Plasma TVs consume about 1 kW of power, so a typical US consumer could save around $300 per year in electricity cost alone after buying a laser TV."

Prototype laser RPTVs show a dramatically expanded color range, higher brightness and striking image contrast over competing display technologies. Ultimately, Necsel technology could enable home theater systems that combine over 200% of NTSC color coverage, high-brightness, high-resolution images, a thin, wide viewing angle architecture, and unsurpassed light source lifetime-all at an affordable cost.

All-Necsel RGB sources could benefit TV manufacturers over other types of lasers because they provide desirable output wavelengths, increase display performance, and allow lower overall system cost, says Novalux.

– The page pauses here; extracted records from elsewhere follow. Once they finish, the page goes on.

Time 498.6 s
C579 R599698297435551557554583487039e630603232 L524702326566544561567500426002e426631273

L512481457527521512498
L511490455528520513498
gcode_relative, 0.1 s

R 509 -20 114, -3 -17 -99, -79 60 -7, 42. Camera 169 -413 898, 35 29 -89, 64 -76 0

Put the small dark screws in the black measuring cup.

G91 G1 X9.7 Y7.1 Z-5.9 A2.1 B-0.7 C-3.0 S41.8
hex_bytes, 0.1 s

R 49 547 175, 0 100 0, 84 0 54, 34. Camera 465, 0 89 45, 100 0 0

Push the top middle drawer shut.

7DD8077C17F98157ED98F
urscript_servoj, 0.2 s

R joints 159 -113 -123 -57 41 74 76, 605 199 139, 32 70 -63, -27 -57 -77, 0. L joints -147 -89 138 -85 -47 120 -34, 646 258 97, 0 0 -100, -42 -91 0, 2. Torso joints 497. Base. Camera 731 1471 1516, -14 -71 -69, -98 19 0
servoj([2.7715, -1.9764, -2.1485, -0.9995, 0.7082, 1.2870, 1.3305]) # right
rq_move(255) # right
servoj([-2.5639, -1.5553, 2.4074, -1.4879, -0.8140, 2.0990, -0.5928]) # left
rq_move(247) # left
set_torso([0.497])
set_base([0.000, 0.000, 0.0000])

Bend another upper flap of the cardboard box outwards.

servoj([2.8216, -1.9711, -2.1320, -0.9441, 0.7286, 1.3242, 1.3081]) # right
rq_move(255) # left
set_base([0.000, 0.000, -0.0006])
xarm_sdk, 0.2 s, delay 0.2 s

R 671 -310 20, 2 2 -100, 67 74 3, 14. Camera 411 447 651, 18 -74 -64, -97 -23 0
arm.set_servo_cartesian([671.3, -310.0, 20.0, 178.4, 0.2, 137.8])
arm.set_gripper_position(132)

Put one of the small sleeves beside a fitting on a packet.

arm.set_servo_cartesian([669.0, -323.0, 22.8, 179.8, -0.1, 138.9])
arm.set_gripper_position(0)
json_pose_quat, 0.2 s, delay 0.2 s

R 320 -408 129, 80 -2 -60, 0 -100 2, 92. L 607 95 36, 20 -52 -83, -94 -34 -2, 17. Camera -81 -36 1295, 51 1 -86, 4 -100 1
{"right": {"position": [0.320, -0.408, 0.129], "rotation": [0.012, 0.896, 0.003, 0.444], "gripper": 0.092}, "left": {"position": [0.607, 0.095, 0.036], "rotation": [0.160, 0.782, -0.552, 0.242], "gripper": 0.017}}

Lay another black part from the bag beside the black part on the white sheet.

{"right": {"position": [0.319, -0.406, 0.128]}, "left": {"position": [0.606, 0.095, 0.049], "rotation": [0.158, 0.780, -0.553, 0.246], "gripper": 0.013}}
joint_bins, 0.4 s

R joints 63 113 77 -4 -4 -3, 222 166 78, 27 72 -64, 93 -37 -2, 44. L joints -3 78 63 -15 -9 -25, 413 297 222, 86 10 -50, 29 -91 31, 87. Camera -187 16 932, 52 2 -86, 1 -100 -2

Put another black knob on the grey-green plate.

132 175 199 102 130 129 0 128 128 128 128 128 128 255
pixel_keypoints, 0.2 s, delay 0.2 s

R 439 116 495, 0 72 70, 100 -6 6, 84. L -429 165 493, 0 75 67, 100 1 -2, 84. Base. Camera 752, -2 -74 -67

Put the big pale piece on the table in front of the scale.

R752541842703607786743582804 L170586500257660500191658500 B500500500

Specifically, red Necsel arrays can produce light in the 615 to 625 nm range - a wavelength that matches existing TV-screen phosphors. Competing red edge-emitter laser technology can only go as low as 635 nm and currently has poor lifetime. With a Necsel system the same type of laser emits each of the three colors, so they share the same device parameters.

Novalux will demonstrate its Necsel technology during the Consumer Electronics Show 2007 January 8-11 in Las Vegas, Nevada. "We'll be showing completely new laser product applications, including prototype laser TVs, a laser cinema projector, and portable laser projectors," said Niven.